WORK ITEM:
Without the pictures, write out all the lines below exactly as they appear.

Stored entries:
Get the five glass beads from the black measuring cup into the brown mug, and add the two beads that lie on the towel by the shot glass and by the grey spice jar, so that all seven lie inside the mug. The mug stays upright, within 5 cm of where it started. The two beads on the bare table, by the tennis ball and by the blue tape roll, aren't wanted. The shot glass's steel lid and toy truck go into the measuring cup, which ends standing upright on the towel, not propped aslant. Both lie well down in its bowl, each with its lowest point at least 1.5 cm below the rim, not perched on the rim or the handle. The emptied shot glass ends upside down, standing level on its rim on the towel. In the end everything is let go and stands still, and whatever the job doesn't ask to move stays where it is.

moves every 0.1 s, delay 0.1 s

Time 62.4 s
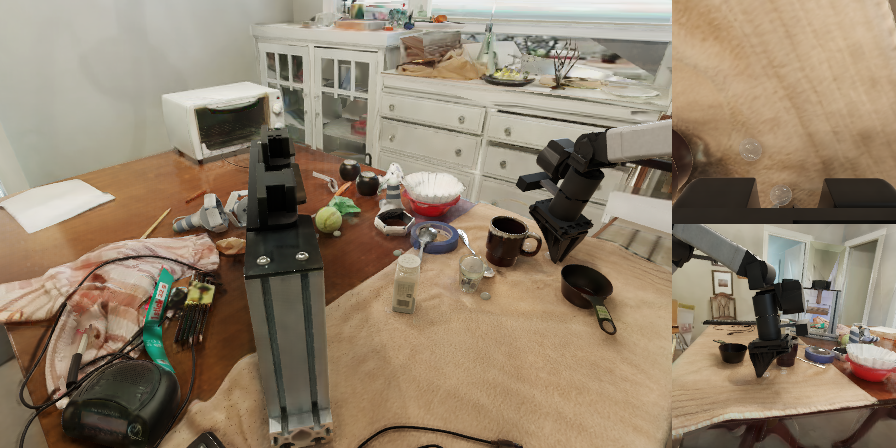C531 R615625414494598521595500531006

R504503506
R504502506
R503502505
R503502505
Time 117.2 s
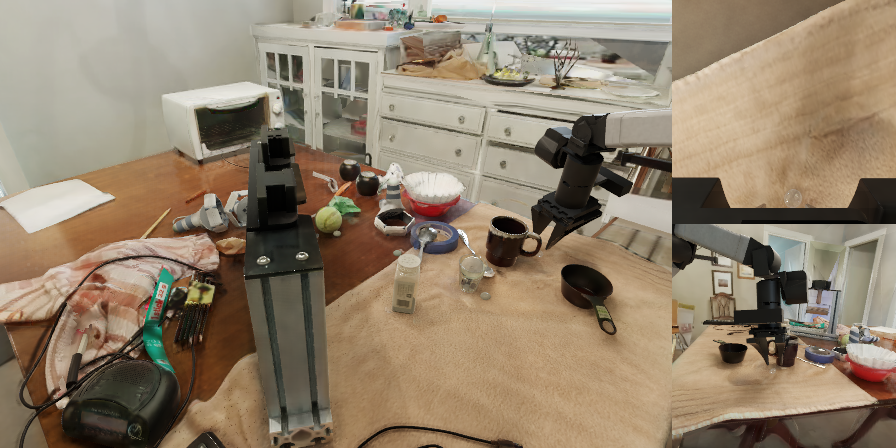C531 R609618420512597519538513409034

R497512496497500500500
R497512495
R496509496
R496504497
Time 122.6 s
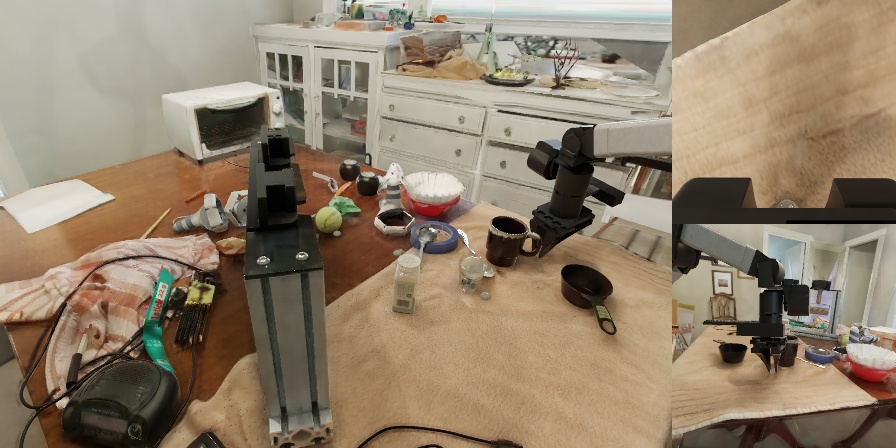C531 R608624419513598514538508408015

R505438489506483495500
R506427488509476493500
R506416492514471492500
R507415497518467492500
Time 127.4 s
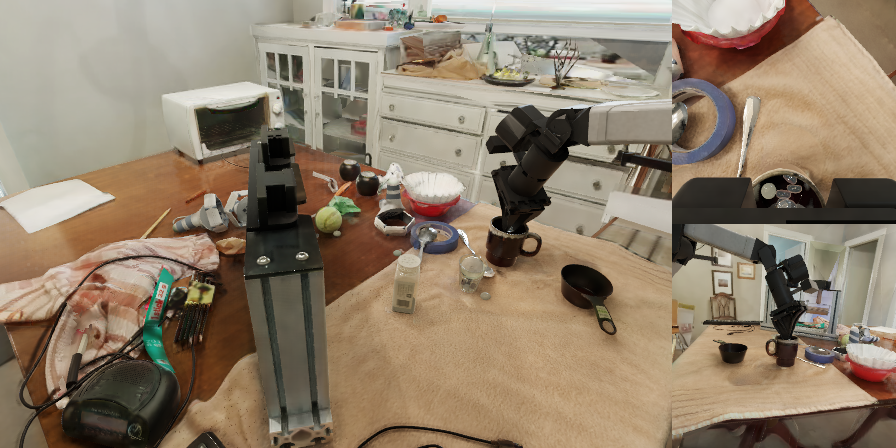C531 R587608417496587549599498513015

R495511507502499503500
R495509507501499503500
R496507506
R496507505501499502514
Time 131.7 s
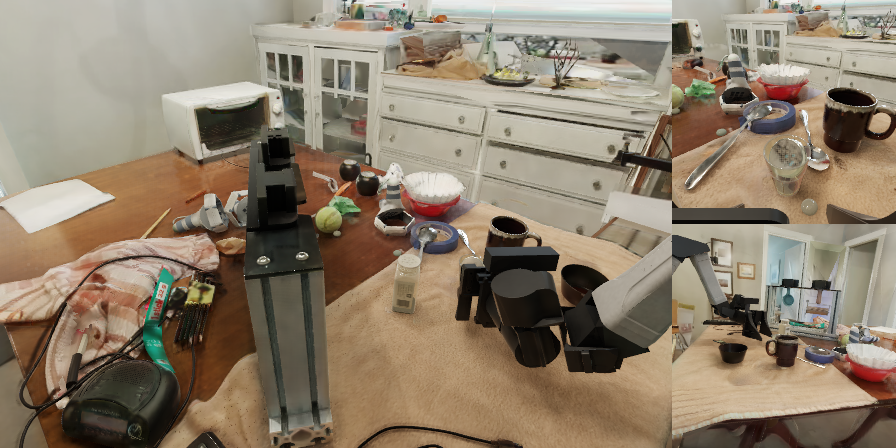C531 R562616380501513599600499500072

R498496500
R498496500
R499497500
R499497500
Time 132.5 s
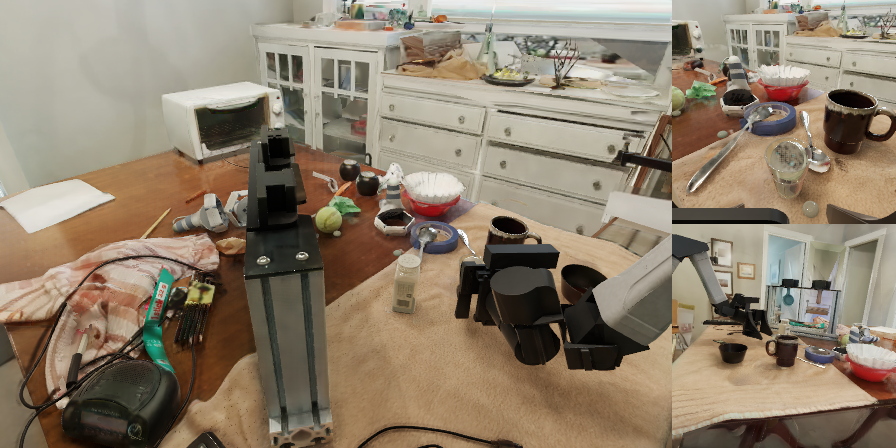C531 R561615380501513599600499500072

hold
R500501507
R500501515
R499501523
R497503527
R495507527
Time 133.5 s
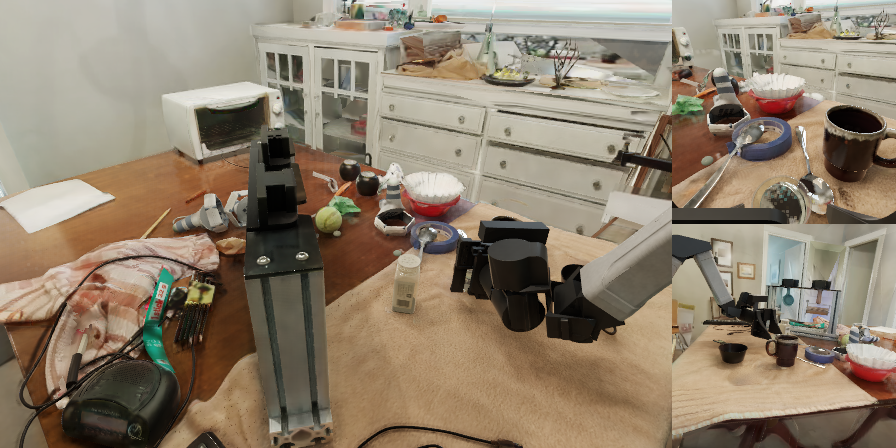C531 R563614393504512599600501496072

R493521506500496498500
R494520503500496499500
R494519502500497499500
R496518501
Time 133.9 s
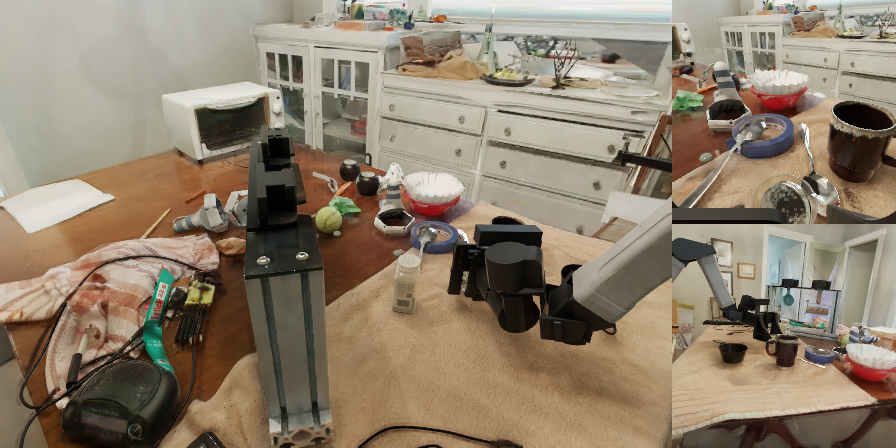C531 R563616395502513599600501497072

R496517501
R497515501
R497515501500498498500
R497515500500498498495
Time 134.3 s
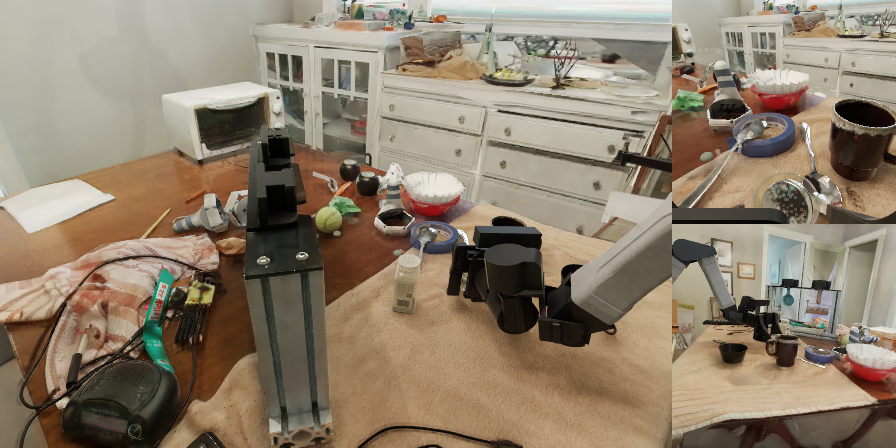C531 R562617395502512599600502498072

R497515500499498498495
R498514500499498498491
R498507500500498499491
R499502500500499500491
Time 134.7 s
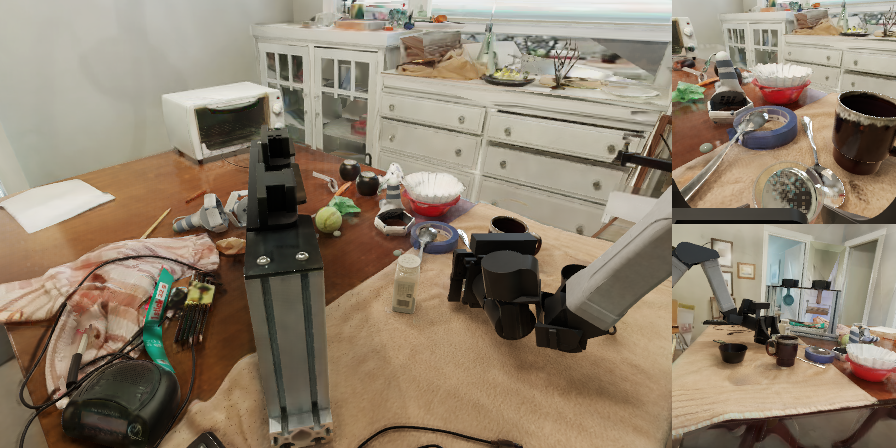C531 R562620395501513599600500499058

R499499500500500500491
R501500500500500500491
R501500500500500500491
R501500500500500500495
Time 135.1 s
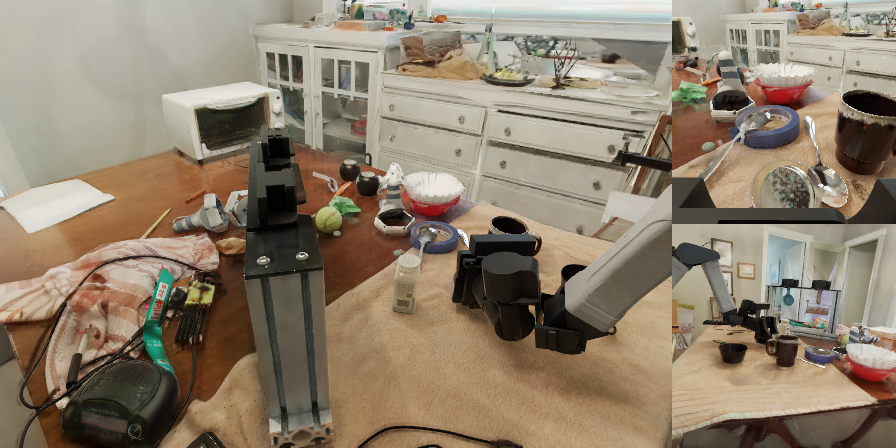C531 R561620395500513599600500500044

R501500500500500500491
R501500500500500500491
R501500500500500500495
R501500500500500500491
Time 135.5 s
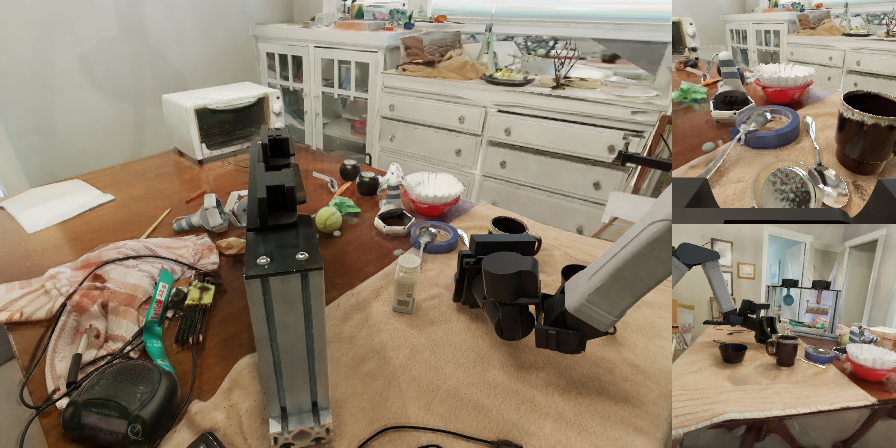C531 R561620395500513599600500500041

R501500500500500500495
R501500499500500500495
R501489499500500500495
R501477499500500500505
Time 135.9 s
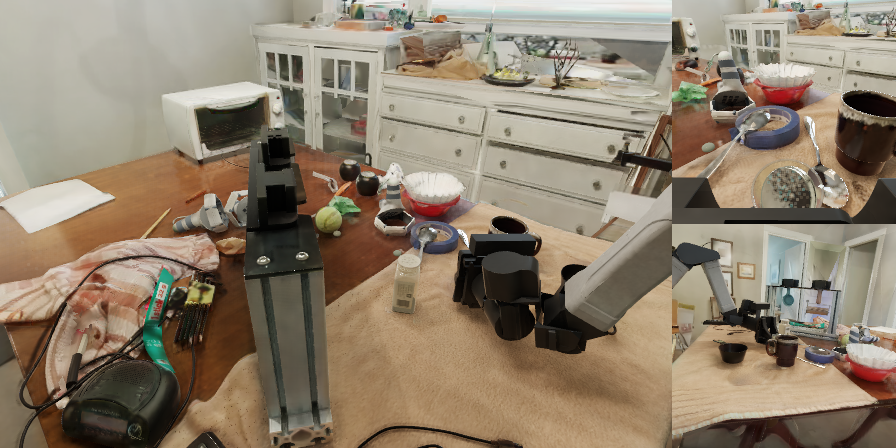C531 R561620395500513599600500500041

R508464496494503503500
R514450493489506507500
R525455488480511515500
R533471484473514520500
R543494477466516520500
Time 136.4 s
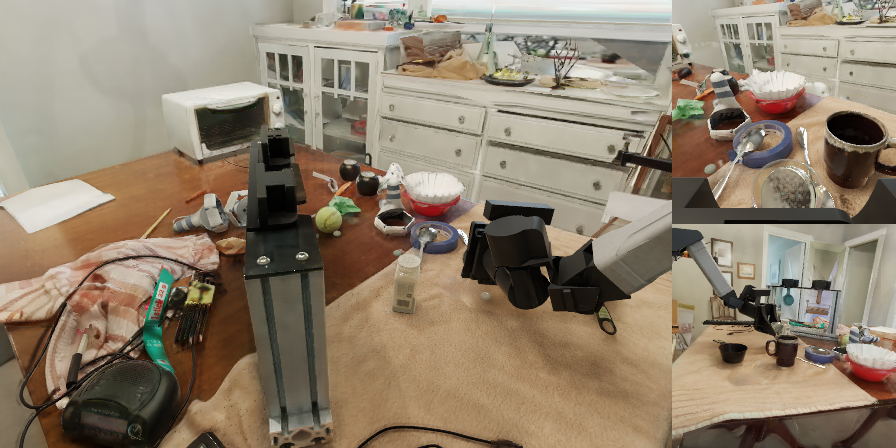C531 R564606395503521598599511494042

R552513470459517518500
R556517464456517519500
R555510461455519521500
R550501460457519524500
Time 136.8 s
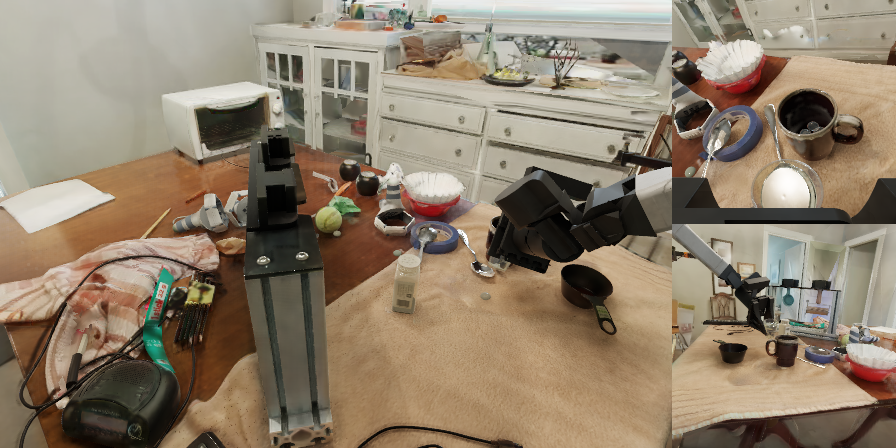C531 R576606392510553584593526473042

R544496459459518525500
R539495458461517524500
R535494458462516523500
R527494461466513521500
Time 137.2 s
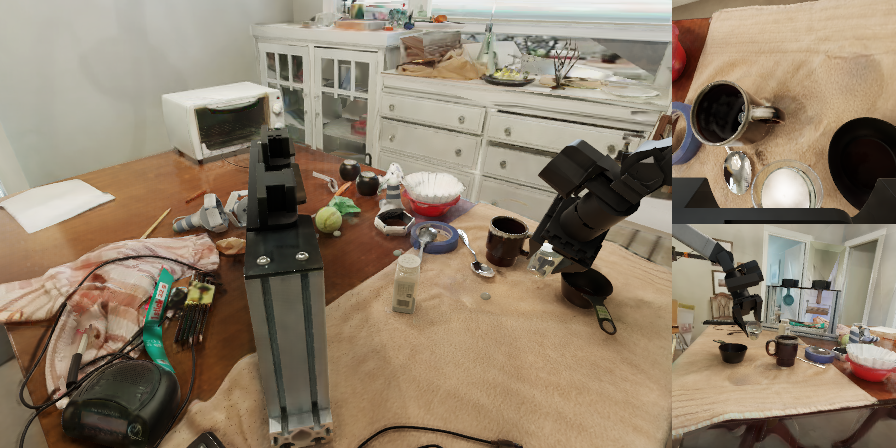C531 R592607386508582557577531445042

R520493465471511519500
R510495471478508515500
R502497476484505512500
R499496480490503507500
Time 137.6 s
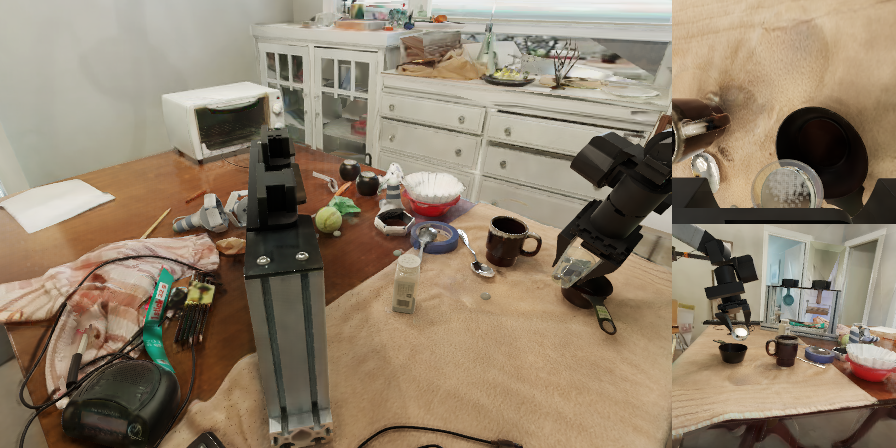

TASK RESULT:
Get the five glass beads from the black measuring cup into the brown mug, and add the two beads that lie on the towel by the shot glass and by the grey spice jar, so that all seven lie inside the mug. The mug stays upright, within 5 cm of where it started. The two beads on the bare table, by the tennis ball and by the blue tape roll, aren't wanted. The shot glass's steel lid and toy truck go into the measuring cup, which ends standing upright on the towel, not propped aslant. Both lie well down in its bowl, each with its lowest point at least 1.5 cm below the rim, not perched on the rim or the handle. The emptied shot glass ends upside down, standing level on its rim on the towel. In the end everything is let go and stands still, and whatever the job doesn't ask to move stays where it is.

moves every 0.1 s, delay 0.1 s

Time 62.4 s
C531 R615625414494598521595500531006

R504503506
R504502506
R503502505
R503502505
Time 117.2 s
C531 R609618420512597519538513409034

R497512496497500500500
R497512495
R496509496
R496504497
Time 122.6 s
C531 R608624419513598514538508408015

R505438489506483495500
R506427488509476493500
R506416492514471492500
R507415497518467492500
Time 127.4 s
C531 R587608417496587549599498513015

R495511507502499503500
R495509507501499503500
R496507506
R496507505501499502514
Time 131.7 s
C531 R562616380501513599600499500072

R498496500
R498496500
R499497500
R499497500
Time 132.5 s
C531 R561615380501513599600499500072

hold
R500501507
R500501515
R499501523
R497503527
R495507527
Time 133.5 s
C531 R563614393504512599600501496072

R493521506500496498500
R494520503500496499500
R494519502500497499500
R496518501
Time 133.9 s
C531 R563616395502513599600501497072

R496517501
R497515501
R497515501500498498500
R497515500500498498495
Time 134.3 s
C531 R562617395502512599600502498072

R497515500499498498495
R498514500499498498491
R498507500500498499491
R499502500500499500491
Time 134.7 s
C531 R562620395501513599600500499058

R499499500500500500491
R501500500500500500491
R501500500500500500491
R501500500500500500495
Time 135.1 s
C531 R561620395500513599600500500044

R501500500500500500491
R501500500500500500491
R501500500500500500495
R501500500500500500491
Time 135.5 s
C531 R561620395500513599600500500041

R501500500500500500495
R501500499500500500495
R501489499500500500495
R501477499500500500505
Time 135.9 s
C531 R561620395500513599600500500041

R508464496494503503500
R514450493489506507500
R525455488480511515500
R533471484473514520500
R543494477466516520500
Time 136.4 s
C531 R564606395503521598599511494042

R552513470459517518500
R556517464456517519500
R555510461455519521500
R550501460457519524500
Time 136.8 s
C531 R576606392510553584593526473042

R544496459459518525500
R539495458461517524500
R535494458462516523500
R527494461466513521500
Time 137.2 s
C531 R592607386508582557577531445042

R520493465471511519500
R510495471478508515500
R502497476484505512500
R499496480490503507500
Time 137.6 s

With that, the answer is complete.